And second, it believes that in some peculiar way, it can win this war—which is a sign that it has lost strategic reality. In other words, it has become an ideological project in the worst sense of the term. And by that, I mean reification of a certain set of principles, which no longer vividly reflect actual life and reality.
In other words, they're taking a set of principles to the point of madness. I mean, any observer would say: how are you planning—without the United States—to supply arms? You’ve got almost nothing left. How can you supply a million 155mm shells? Endless talk now, four years, and you still haven’t got to it, etc., etc.
But above all, there’s visceral, violent Russophobia. And of course, that is a legacy of the East European states—Poland and the Baltic republics above all—joined by Romania again today. Because of the way that they were incorporated into the European Union, in which Europeanism itself became an ideology, rather than a reality which was designed to achieve public goods: peace, reconciliation, transcending the logic of conflict.
And in short, the EU is today perpetuating precisely the Cold War—taken to the next level up—which we didn’t even have in the first Cold War vis-à-vis Russia.
You know, for example, we’re in the middle of peace negotiations. Russia says it’s going to prepare a memorandum—as outlined in that telephone call with Trump—about its positions for peace. And Ukraine is, after endless protestations, doing the same. They’re talking about, in the next month or so, they will have a document, and on that basis, continue the negotiations which began in Istanbul.

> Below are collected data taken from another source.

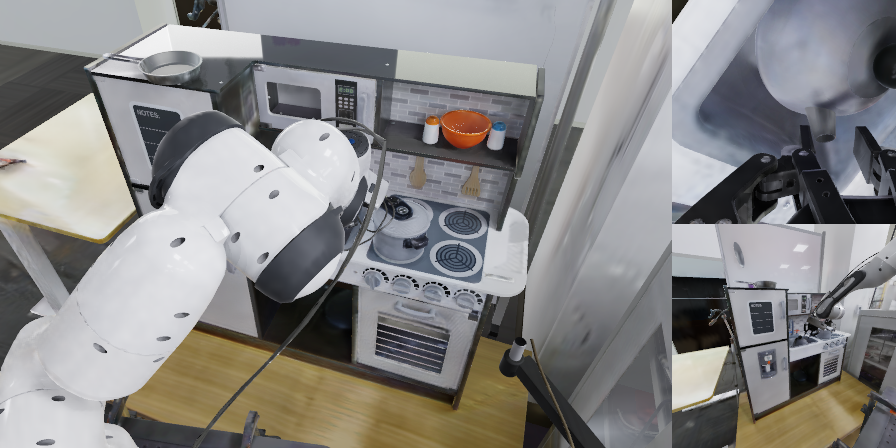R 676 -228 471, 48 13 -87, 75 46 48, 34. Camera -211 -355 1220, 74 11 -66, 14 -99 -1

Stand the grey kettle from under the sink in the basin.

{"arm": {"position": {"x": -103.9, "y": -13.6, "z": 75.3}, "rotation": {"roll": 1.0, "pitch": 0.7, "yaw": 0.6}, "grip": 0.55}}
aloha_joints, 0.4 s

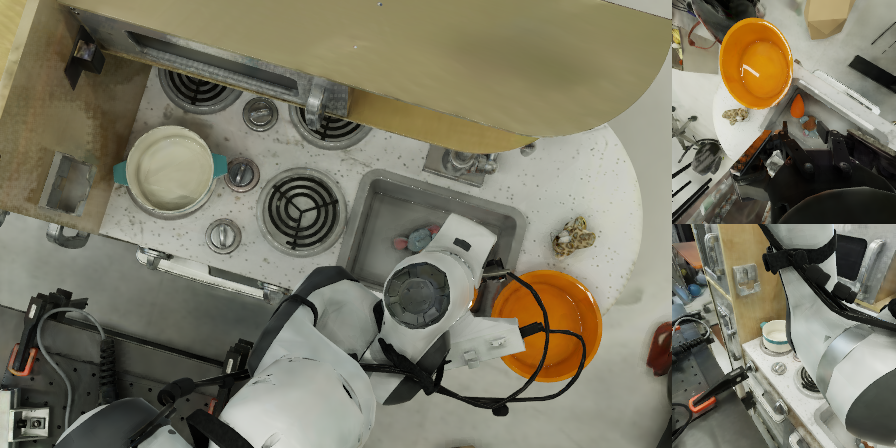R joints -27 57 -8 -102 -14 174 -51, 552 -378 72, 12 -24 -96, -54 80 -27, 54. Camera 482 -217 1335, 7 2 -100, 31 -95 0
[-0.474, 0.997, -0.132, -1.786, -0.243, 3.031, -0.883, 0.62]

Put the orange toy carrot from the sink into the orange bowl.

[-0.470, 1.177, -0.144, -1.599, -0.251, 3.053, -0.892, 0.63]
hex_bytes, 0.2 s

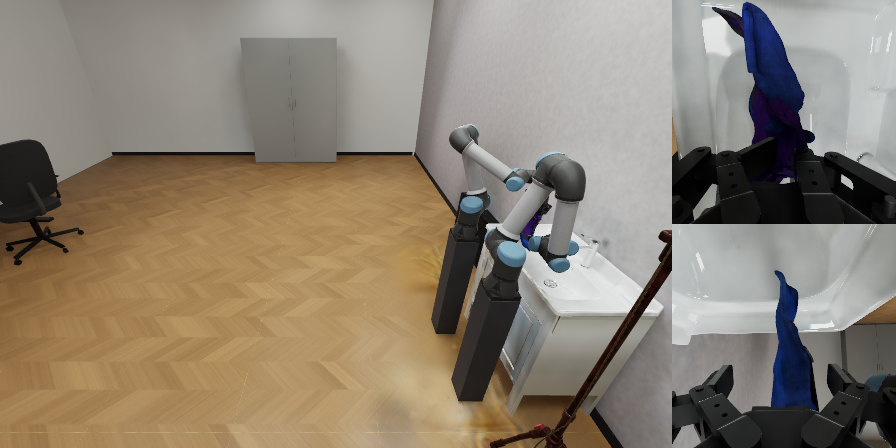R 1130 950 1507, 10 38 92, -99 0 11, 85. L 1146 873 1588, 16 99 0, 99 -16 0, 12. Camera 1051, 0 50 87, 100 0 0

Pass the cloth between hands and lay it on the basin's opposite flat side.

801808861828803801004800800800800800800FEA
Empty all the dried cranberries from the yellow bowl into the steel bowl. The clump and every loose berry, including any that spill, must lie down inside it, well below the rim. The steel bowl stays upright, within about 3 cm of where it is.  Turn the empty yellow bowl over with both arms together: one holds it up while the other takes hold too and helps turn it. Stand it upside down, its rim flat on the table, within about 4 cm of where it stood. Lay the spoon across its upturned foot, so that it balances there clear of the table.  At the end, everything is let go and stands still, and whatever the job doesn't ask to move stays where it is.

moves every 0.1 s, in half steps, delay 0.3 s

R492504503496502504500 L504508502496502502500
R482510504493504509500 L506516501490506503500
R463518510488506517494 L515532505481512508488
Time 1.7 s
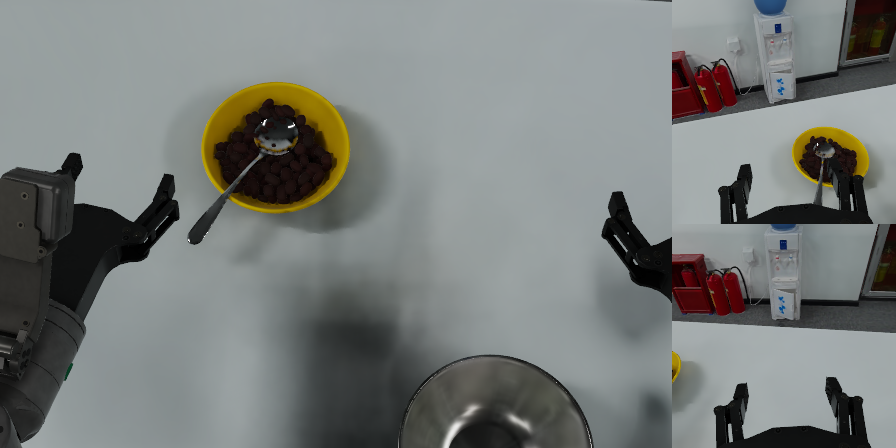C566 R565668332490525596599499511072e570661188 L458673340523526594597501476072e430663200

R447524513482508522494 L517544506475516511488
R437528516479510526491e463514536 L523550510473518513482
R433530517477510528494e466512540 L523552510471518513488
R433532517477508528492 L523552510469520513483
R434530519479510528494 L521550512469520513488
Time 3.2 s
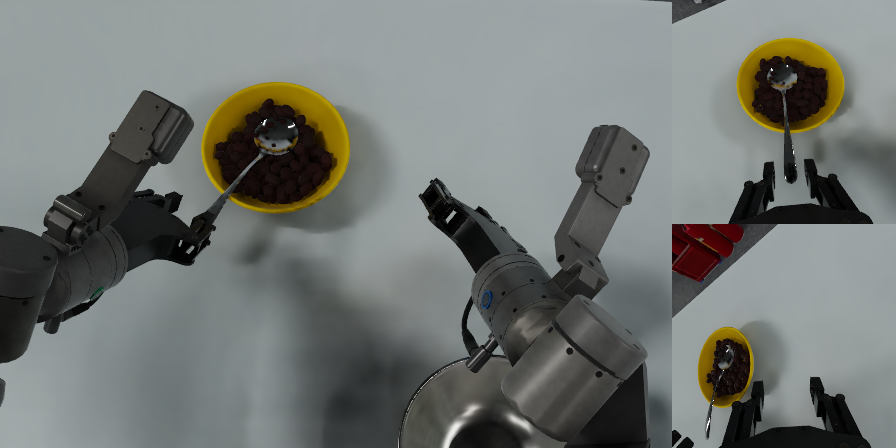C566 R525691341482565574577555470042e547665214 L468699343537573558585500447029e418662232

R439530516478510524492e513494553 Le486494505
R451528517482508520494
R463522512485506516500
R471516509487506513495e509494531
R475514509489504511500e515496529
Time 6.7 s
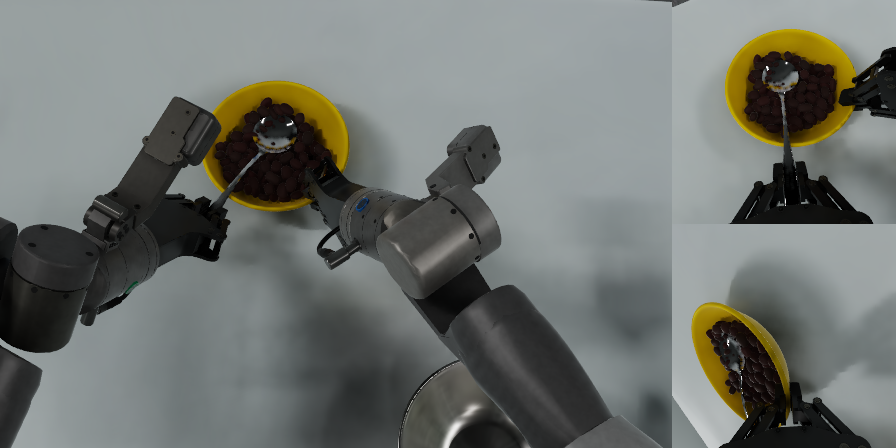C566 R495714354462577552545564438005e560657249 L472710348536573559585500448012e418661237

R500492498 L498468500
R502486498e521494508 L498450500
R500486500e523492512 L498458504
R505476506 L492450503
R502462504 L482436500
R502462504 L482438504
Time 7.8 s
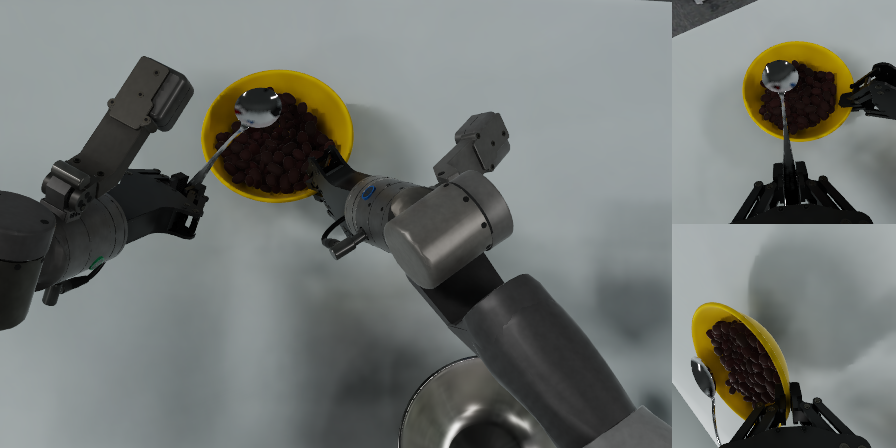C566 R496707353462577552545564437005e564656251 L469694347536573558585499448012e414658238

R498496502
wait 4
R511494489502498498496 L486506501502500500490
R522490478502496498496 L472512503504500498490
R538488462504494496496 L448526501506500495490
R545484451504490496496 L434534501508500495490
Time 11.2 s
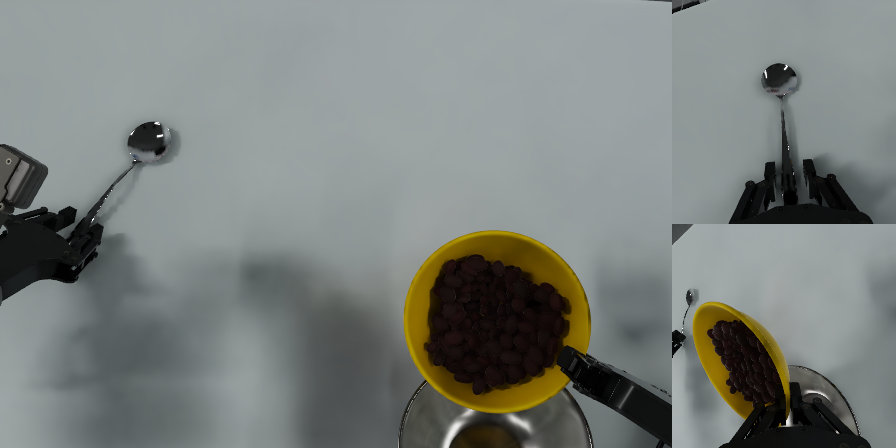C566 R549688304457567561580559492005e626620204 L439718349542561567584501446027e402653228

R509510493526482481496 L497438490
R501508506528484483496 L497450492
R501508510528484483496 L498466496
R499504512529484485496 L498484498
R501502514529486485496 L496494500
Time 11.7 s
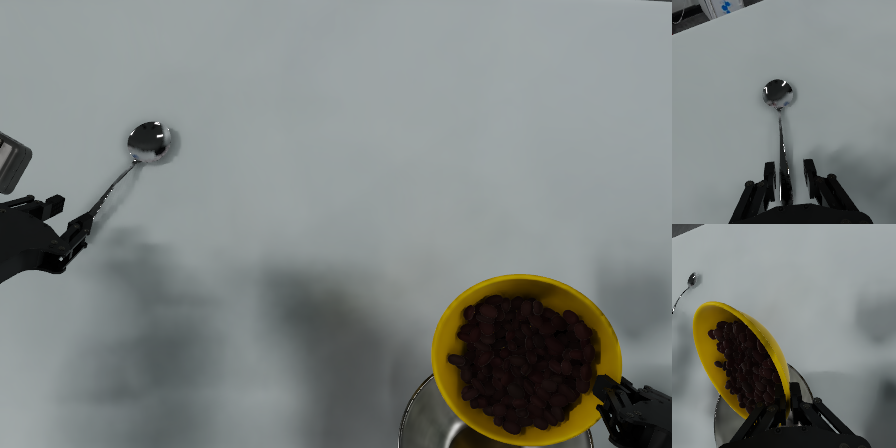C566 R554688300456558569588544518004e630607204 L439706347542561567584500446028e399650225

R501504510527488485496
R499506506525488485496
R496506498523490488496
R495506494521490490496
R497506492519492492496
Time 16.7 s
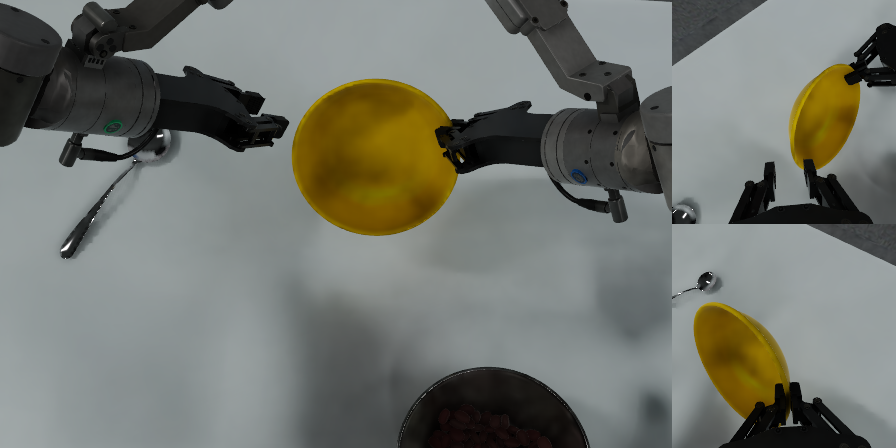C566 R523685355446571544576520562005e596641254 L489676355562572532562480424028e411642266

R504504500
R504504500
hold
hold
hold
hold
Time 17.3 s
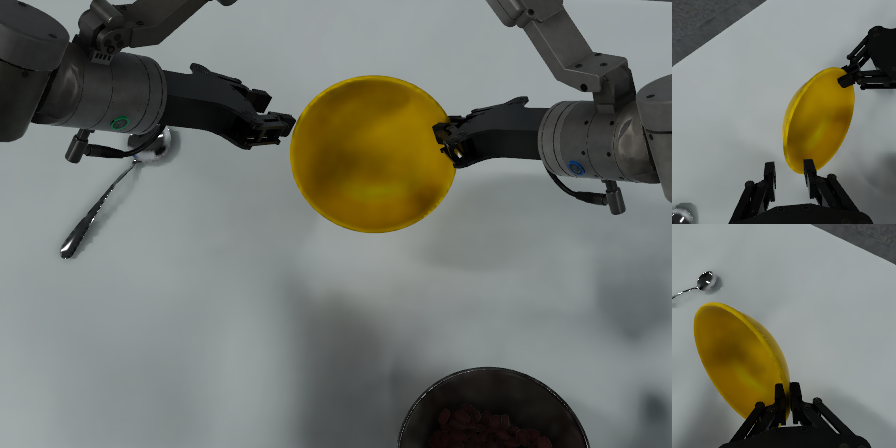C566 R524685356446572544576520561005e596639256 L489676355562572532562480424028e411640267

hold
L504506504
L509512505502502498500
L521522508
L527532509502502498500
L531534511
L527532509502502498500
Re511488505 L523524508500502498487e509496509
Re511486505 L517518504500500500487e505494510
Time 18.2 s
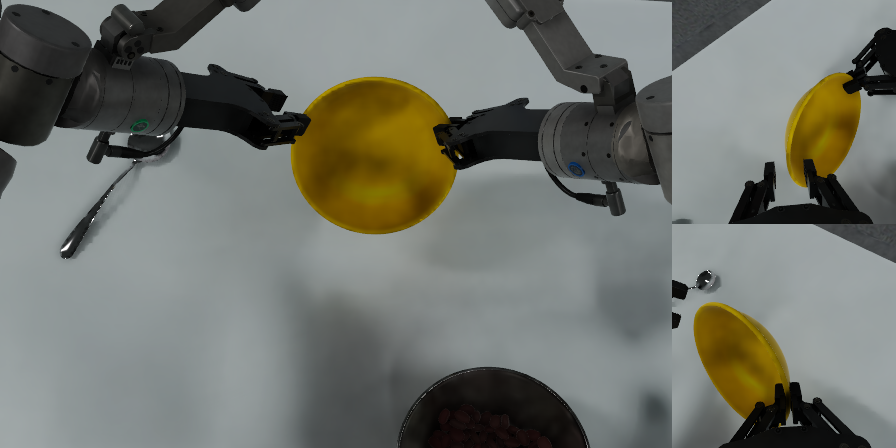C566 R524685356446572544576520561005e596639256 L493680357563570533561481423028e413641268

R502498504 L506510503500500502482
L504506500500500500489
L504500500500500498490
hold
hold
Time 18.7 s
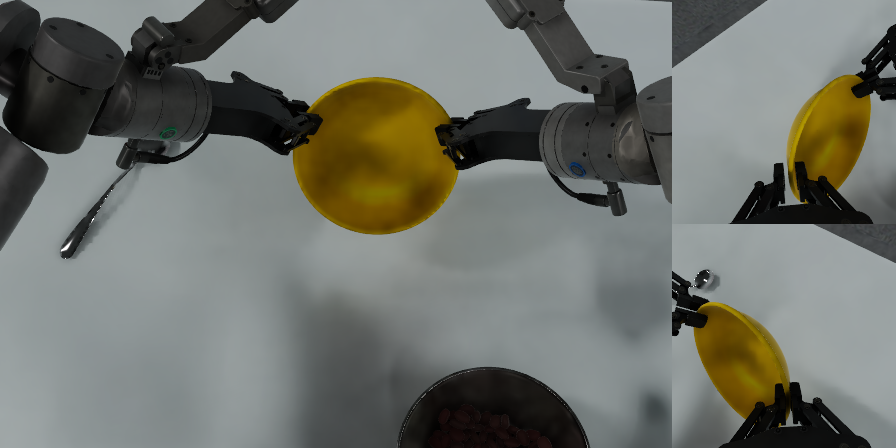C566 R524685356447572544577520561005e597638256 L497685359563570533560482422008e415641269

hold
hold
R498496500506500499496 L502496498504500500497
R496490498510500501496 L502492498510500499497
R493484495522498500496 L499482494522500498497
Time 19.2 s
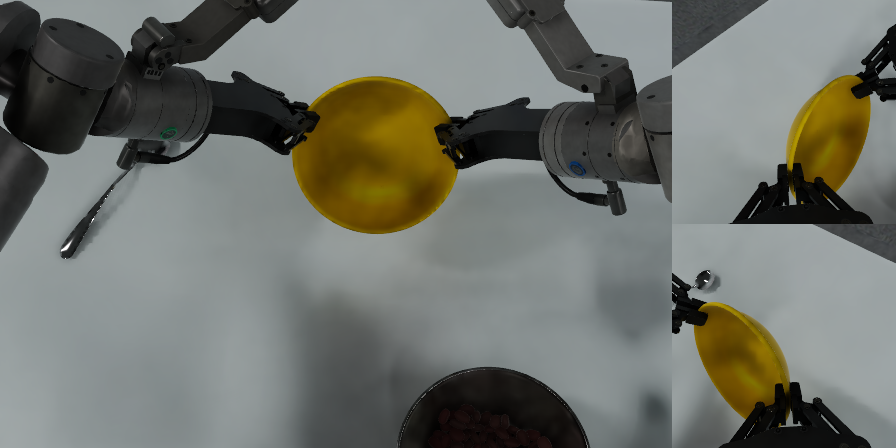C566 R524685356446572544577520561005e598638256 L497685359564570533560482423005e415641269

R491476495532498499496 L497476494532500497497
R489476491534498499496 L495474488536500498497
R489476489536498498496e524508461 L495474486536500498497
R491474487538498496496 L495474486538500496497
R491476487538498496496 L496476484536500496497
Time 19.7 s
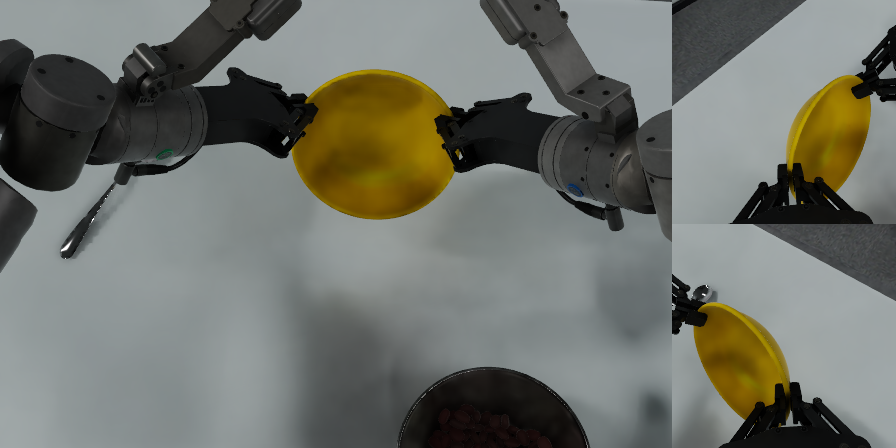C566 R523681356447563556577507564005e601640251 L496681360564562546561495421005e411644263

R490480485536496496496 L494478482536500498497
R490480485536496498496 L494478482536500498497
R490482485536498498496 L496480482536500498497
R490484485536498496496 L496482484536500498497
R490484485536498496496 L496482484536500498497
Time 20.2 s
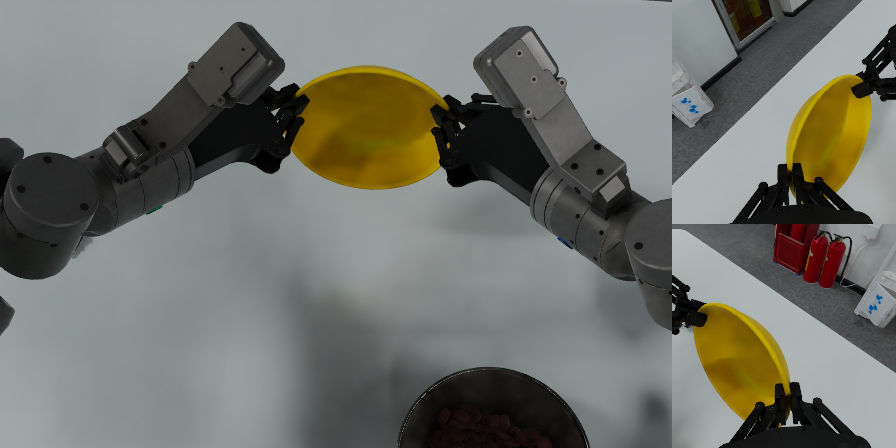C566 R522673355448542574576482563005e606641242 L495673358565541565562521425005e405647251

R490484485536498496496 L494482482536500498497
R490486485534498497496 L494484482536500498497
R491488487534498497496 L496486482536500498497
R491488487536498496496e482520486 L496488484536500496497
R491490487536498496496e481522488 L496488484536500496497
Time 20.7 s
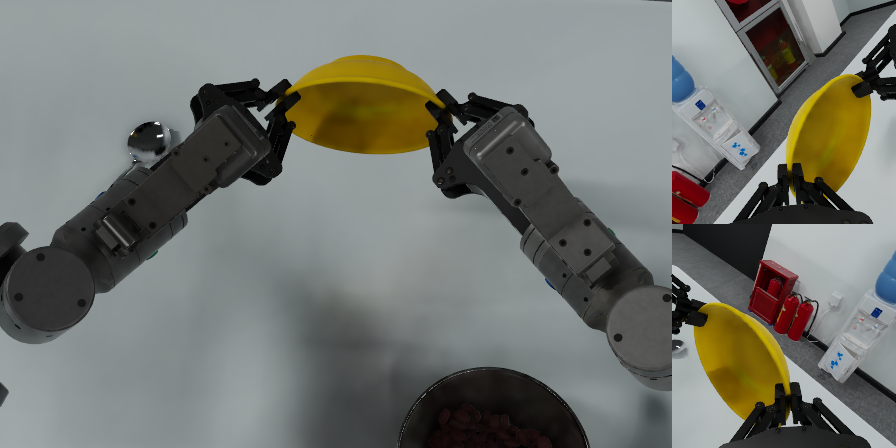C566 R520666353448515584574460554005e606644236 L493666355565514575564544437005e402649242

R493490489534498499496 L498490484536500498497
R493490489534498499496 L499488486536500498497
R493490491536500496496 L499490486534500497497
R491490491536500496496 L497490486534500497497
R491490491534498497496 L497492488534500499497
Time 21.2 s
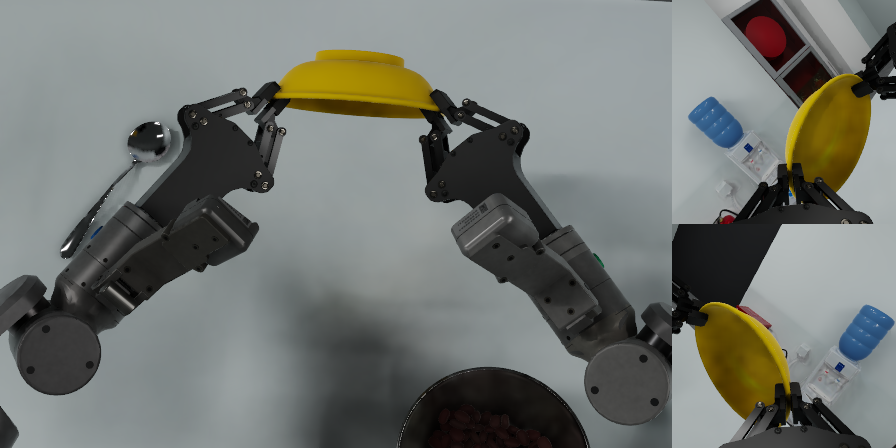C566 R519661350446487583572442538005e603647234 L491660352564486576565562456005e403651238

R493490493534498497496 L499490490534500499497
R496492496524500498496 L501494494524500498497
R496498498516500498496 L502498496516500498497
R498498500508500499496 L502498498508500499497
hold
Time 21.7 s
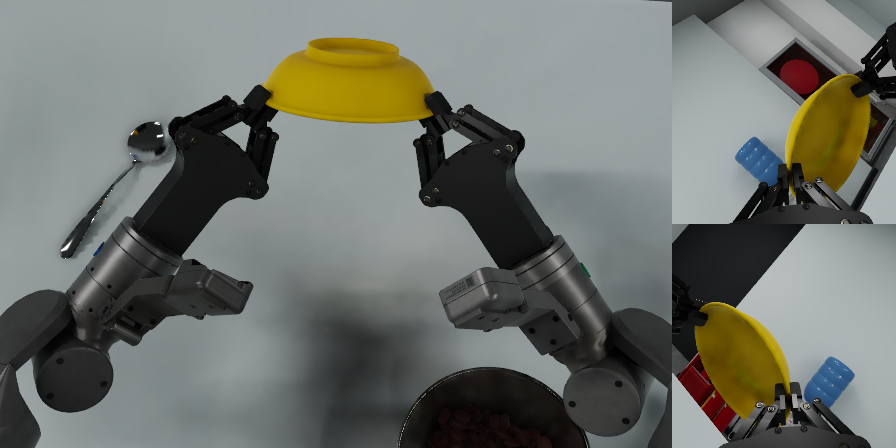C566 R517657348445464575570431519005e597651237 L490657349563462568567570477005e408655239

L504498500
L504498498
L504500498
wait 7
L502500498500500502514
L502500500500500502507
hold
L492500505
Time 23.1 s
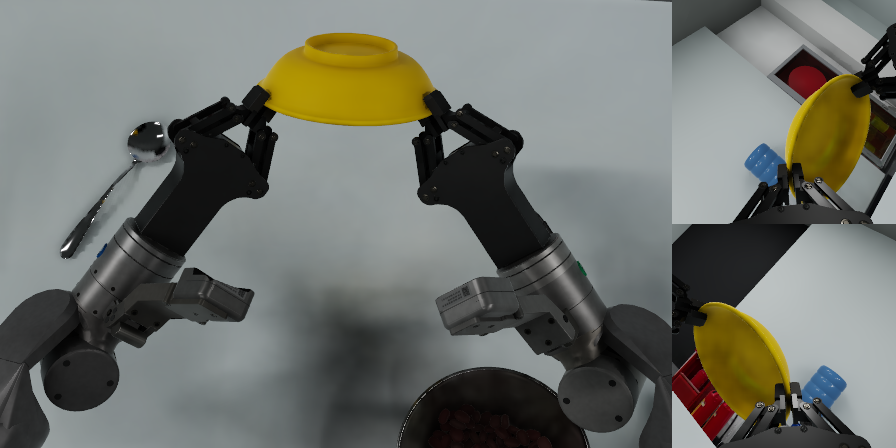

That’s normal. That’s called diplomacy. And the European Union seems to totally lack that. So what are they doing? Even while this is going on—so Trump’s process is working—I mean, how it’ll end, who knows? But it is actually taking place.
And instead of supporting that, they’re now adopting this 17th package of sanctions. And indeed, sticking spokes in the wheel to sabotage the peace process.
The demand for a 30-day ceasefire without conditions is basically using a ceasefire as an instrument of war. Again—who are these people?
Well, we know who they are: Kaja Kallas, Ursula von der Leyen, Kubilius, and Radosław Sikorski from Poland, and all these others, and Friedrich Merz now in Germany—who is a viscerally Russophobe, whose whole career is based on denying the vision of Ostpolitik—the old vision way back from the late 1960s of transcendence of the logic of the Cold War.
And more than that—a sort of vision of rapprochement between Germany and Russia—the Soviet Union earlier.
RADHIKA DESAI: I mean, you had just added a very interesting point, you know, because I've been—you know, all of us actually have been—trying to puzzle out the rationale behind Europe's manifestly suicidal policies in Ukraine.
I mean, you know, the European Union is—rather than trying to make good relations with Russia so that it can benefit from cheap Russian energy and so on, which Merkel tried to do for a while—they are essentially trying to make an enemy of Russia. This is suicidal economically. It is also suicidal from a security point of view, because the one way you do not make yourself secure is by making an enemy of your most powerful neighbor—which is exactly what they are doing.
But, you know, let me— I also wonder. So the element you've added is that you've pointed out—and I agree with you—that the very terms in which the Eastern European countries were incorporated into the EU and into NATO has essentially meant that, especially now that so many of the Western European countries are themselves in political crisis, they are becoming the tail—the Eastern European tail—that’s wagging the European dog. And so on. So I think there's much to be said for that.
And I think it may also be that you could make the argument that people like Merz, in some limited sense at least, represent some kind of rationale. Because, of course, Germany is up to its neck in Eastern Europe. I mean, you go to Eastern Europe and you see everywhere a German economic presence. And so they want to keep the Eastern Europeans on side. And the easiest way to do it is to essentially tell them the same old story: “Oh, you were oppressed by the Russians, and now we have liberated you, and we are never going to let you go back to that,” and so on.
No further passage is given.